32 I consider that the Agreement, by providing a date for the repayment of the money advanced and the interest payable thereon, can arguably be regarded as constituting a forbearance to sue. Prior to the making of that Agreement, the loan would have been repayable on demand. In turn, that forbearance arguably provided consideration for the Agreement.
33 I do not accept that the first and second defendants’ third argument, that consideration was unnecessary because the Agreement was executed as a Deed, gives rise to a serious question to be tried. Even though it was described as a Deed, the document did not purport to be executed as a deed.[12]
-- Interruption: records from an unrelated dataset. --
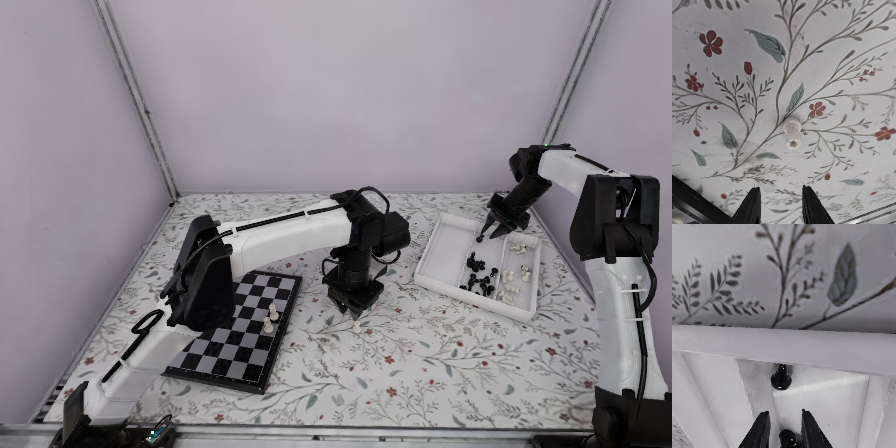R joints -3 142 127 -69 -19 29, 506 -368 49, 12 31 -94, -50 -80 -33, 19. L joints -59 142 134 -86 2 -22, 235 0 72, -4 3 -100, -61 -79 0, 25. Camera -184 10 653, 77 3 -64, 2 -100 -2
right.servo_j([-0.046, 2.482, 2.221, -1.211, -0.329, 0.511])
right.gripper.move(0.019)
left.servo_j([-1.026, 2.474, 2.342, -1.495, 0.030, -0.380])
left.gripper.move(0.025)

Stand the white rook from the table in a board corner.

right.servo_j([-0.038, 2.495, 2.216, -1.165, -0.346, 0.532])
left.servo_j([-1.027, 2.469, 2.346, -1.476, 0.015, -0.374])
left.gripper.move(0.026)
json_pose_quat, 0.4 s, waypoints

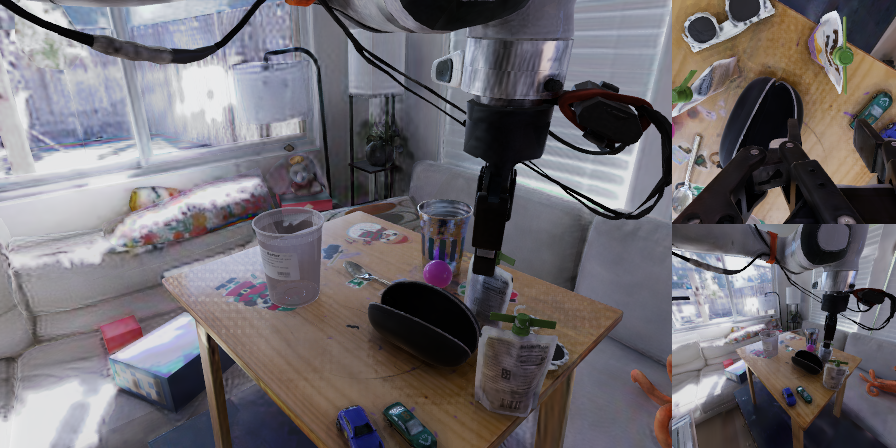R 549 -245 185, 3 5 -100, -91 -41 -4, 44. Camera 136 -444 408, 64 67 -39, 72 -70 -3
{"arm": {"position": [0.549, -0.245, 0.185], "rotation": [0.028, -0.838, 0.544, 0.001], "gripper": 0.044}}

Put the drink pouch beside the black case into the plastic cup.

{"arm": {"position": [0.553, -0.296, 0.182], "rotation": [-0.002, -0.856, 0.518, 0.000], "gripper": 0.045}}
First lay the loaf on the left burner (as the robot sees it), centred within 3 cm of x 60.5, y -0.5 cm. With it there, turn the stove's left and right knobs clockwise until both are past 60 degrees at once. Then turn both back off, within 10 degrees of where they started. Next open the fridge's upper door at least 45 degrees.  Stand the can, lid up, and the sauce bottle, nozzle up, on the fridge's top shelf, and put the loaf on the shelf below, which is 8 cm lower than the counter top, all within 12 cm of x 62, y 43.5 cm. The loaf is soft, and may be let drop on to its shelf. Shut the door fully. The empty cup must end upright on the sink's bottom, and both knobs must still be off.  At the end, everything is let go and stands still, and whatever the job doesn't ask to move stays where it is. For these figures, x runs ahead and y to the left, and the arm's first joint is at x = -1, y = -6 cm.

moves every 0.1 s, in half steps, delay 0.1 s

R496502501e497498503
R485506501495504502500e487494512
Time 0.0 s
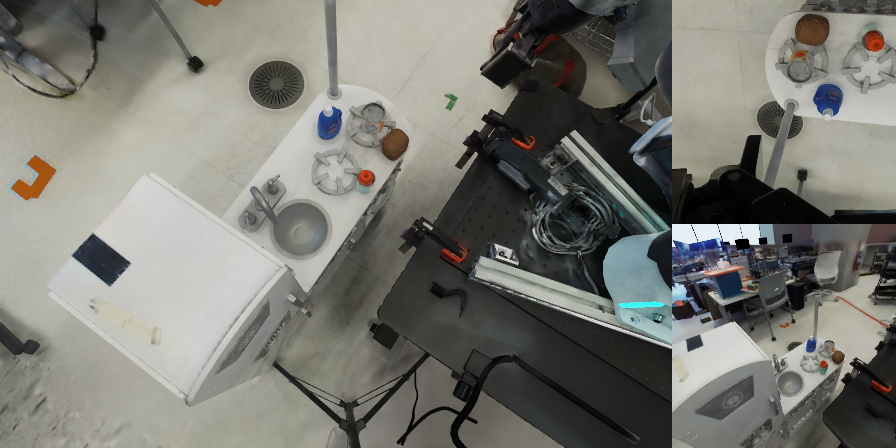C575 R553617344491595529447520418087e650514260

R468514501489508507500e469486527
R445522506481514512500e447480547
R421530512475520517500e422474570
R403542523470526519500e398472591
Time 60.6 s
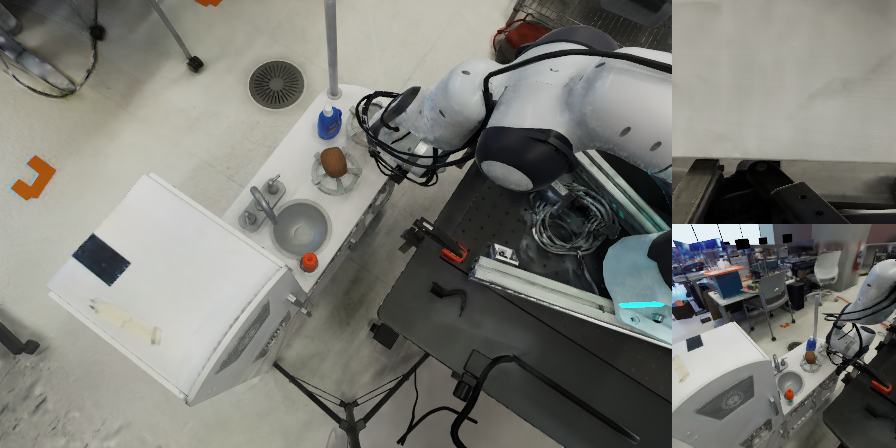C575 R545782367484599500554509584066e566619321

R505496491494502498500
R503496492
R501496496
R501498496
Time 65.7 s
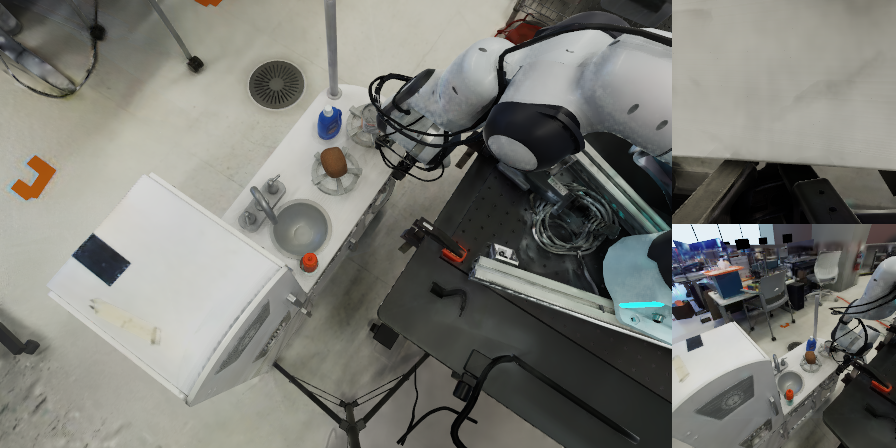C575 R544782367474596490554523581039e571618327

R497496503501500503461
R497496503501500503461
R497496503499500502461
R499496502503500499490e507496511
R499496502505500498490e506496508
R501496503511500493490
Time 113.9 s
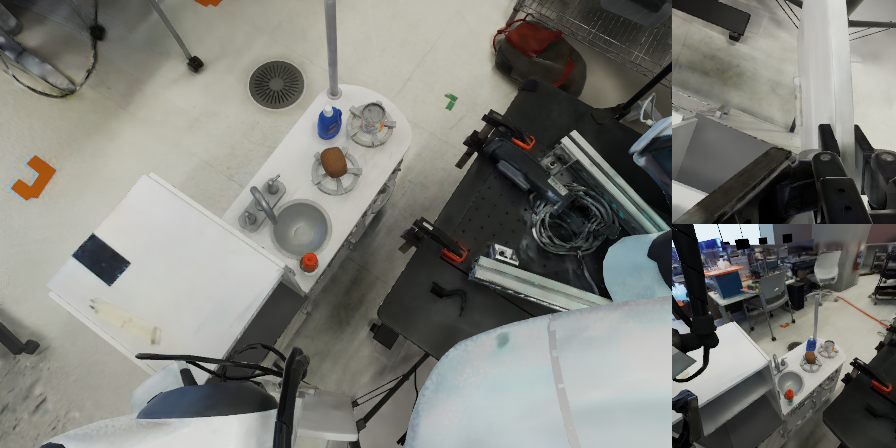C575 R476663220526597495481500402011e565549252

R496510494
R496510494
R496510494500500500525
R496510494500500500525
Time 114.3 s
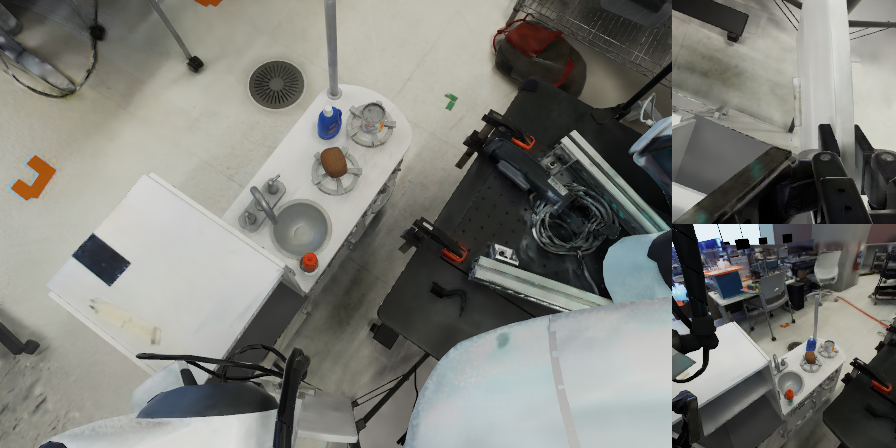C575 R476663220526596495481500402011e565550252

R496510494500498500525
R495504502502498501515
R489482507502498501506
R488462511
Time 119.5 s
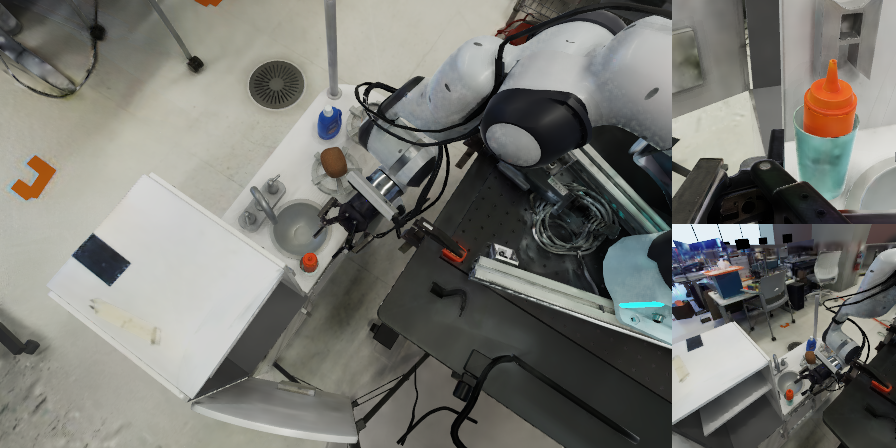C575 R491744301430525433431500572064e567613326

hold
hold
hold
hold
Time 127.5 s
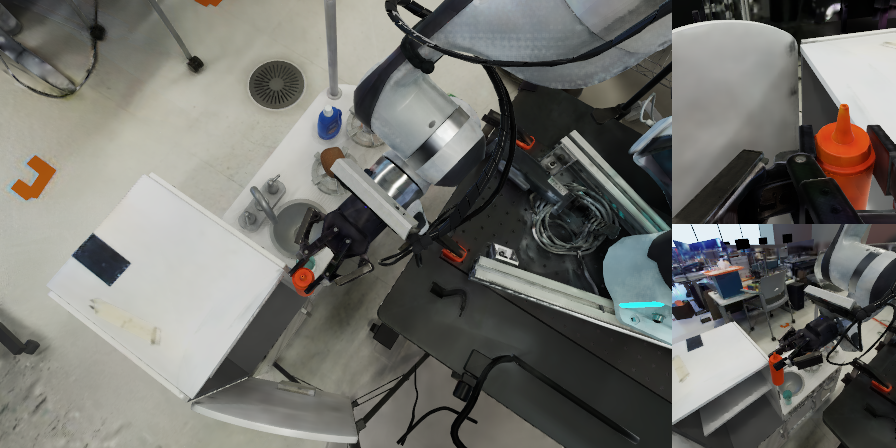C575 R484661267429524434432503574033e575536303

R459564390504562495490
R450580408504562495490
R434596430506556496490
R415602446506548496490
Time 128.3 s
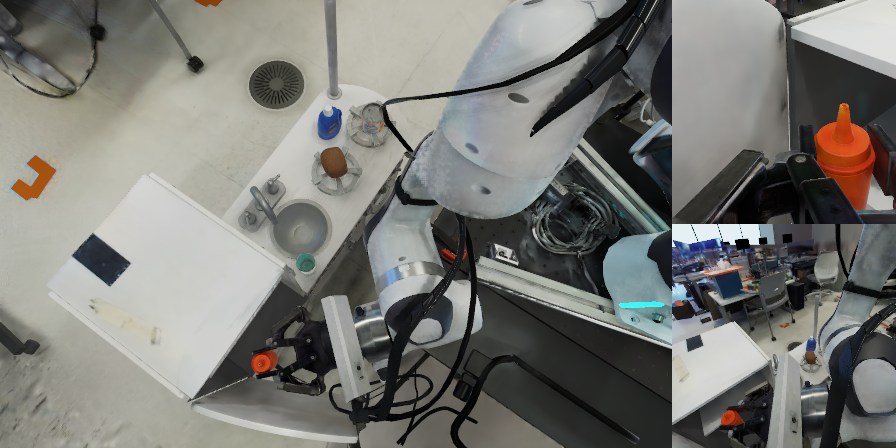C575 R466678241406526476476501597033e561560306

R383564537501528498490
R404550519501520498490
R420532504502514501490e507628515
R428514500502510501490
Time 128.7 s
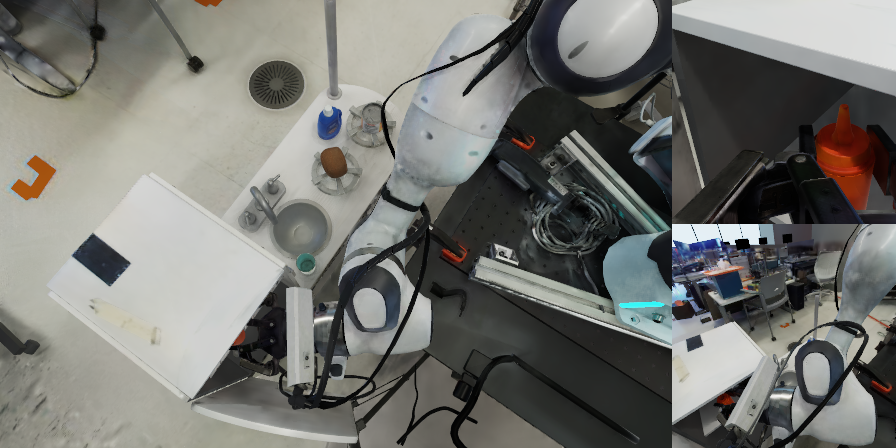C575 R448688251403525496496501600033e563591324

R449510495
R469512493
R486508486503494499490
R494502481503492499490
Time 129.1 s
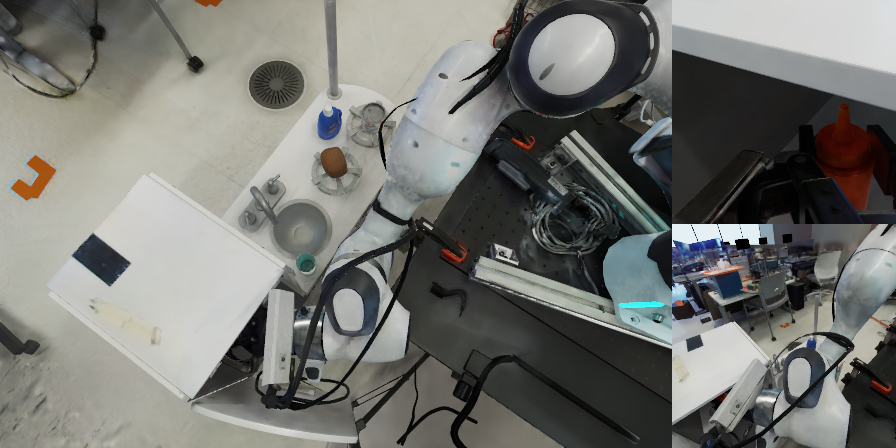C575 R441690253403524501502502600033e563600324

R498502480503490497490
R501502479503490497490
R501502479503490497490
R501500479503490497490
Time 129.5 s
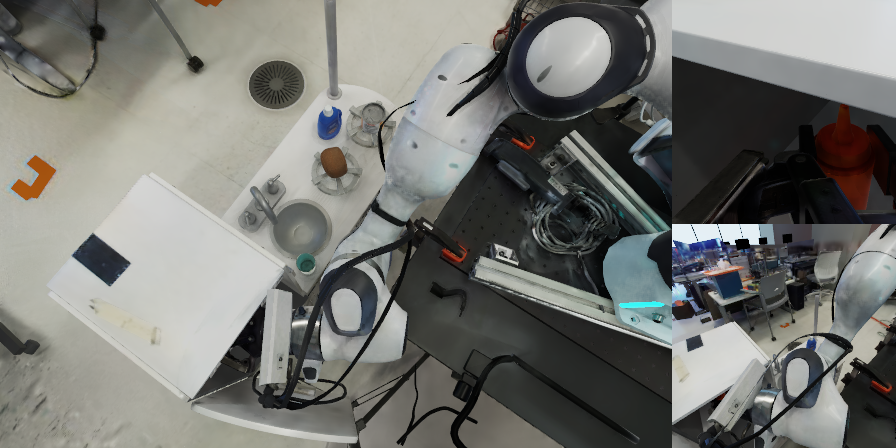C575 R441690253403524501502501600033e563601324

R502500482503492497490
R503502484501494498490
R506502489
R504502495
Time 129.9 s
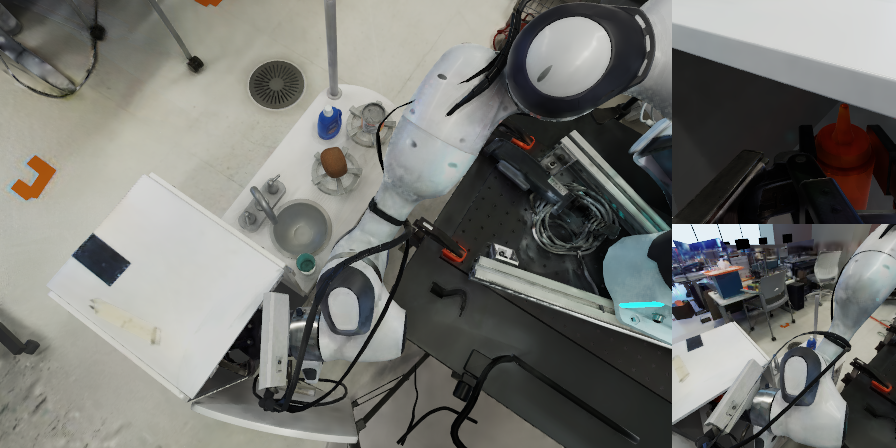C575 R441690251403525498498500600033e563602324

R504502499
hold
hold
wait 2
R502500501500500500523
34 The parties made limited submissions concerning the balance of convenience. If the caveat is removed, presumably, the plaintiff can sell David Snelling’s interest in the property and that would significantly affect the first and second defendants’ use of the property as a family holiday home. There is no evidence that the Snellings have sold or propose to sell the property. I consider that the balance of convenience supports the maintenance of the caveat until the trial of the proceeding.
35 For the above reasons, I refuse the plaintiff’s application for the removal of the caveat.
36 I will hear the parties as to the appropriate form of orders.
[1] Piroshenko v Grojsman (2010) 27 VR 489 [7] (Warren CJ).
[2] Property Law Act 1958 (Vic), s 53.
[3] McMahon v McMahon [1979] VicRp 23; [1979] VR 239, 245.
[5] Ibid [81].
[6] Ibid [85].
[7] Ibid [86].
[9] Ibid [22]–[24].
[10] (1971) 19 FLR 232, 254-255.
[11] Supra [76].
[12] See s 73 and 73A of the Property Law Act 1958, cf P .Butt, Land Law, (6th ed) 740-741.